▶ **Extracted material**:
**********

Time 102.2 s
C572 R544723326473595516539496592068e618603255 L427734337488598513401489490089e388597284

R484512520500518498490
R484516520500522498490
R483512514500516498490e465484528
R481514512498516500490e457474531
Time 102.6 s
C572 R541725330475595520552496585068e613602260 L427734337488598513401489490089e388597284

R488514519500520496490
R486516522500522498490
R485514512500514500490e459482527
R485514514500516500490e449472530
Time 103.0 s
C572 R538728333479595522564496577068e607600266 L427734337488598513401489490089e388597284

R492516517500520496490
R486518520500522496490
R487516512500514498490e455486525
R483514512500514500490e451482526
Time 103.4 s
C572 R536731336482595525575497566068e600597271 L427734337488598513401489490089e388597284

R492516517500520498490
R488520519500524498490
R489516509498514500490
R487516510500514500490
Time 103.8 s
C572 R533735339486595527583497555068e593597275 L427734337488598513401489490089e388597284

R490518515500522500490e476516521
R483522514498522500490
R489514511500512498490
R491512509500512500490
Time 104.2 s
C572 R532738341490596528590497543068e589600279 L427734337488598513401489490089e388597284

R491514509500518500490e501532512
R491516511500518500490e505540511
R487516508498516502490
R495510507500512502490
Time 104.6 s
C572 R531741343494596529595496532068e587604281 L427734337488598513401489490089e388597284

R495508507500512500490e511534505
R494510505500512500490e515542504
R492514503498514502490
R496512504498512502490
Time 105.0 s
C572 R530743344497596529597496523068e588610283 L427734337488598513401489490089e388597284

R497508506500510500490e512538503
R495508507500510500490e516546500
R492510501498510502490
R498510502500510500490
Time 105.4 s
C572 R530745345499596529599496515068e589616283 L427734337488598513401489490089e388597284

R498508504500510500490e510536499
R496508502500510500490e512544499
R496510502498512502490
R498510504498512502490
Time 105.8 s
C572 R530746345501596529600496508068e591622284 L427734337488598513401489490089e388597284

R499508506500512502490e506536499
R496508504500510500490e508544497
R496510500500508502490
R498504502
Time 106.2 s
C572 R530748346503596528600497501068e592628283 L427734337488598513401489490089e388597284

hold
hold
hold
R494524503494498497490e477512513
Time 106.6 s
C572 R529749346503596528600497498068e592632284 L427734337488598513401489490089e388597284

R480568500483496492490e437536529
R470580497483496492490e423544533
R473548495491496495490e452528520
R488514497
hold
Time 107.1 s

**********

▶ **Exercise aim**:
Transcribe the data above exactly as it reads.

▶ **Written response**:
Time 102.2 s
C572 R544723326473595516539496592068e618603255 L427734337488598513401489490089e388597284

R484512520500518498490
R484516520500522498490
R483512514500516498490e465484528
R481514512498516500490e457474531
Time 102.6 s
C572 R541725330475595520552496585068e613602260 L427734337488598513401489490089e388597284

R488514519500520496490
R486516522500522498490
R485514512500514500490e459482527
R485514514500516500490e449472530
Time 103.0 s
C572 R538728333479595522564496577068e607600266 L427734337488598513401489490089e388597284

R492516517500520496490
R486518520500522496490
R487516512500514498490e455486525
R483514512500514500490e451482526
Time 103.4 s
C572 R536731336482595525575497566068e600597271 L427734337488598513401489490089e388597284

R492516517500520498490
R488520519500524498490
R489516509498514500490
R487516510500514500490
Time 103.8 s
C572 R533735339486595527583497555068e593597275 L427734337488598513401489490089e388597284

R490518515500522500490e476516521
R483522514498522500490
R489514511500512498490
R491512509500512500490
Time 104.2 s
C572 R532738341490596528590497543068e589600279 L427734337488598513401489490089e388597284

R491514509500518500490e501532512
R491516511500518500490e505540511
R487516508498516502490
R495510507500512502490
Time 104.6 s
C572 R531741343494596529595496532068e587604281 L427734337488598513401489490089e388597284

R495508507500512500490e511534505
R494510505500512500490e515542504
R492514503498514502490
R496512504498512502490
Time 105.0 s
C572 R530743344497596529597496523068e588610283 L427734337488598513401489490089e388597284

R497508506500510500490e512538503
R495508507500510500490e516546500
R492510501498510502490
R498510502500510500490
Time 105.4 s
C572 R530745345499596529599496515068e589616283 L427734337488598513401489490089e388597284

R498508504500510500490e510536499
R496508502500510500490e512544499
R496510502498512502490
R498510504498512502490
Time 105.8 s
C572 R530746345501596529600496508068e591622284 L427734337488598513401489490089e388597284

R499508506500512502490e506536499
R496508504500510500490e508544497
R496510500500508502490
R498504502
Time 106.2 s
C572 R530748346503596528600497501068e592628283 L427734337488598513401489490089e388597284

hold
hold
hold
R494524503494498497490e477512513
Time 106.6 s
C572 R529749346503596528600497498068e592632284 L427734337488598513401489490089e388597284

R480568500483496492490e437536529
R470580497483496492490e423544533
R473548495491496495490e452528520
R488514497
hold
Time 107.1 s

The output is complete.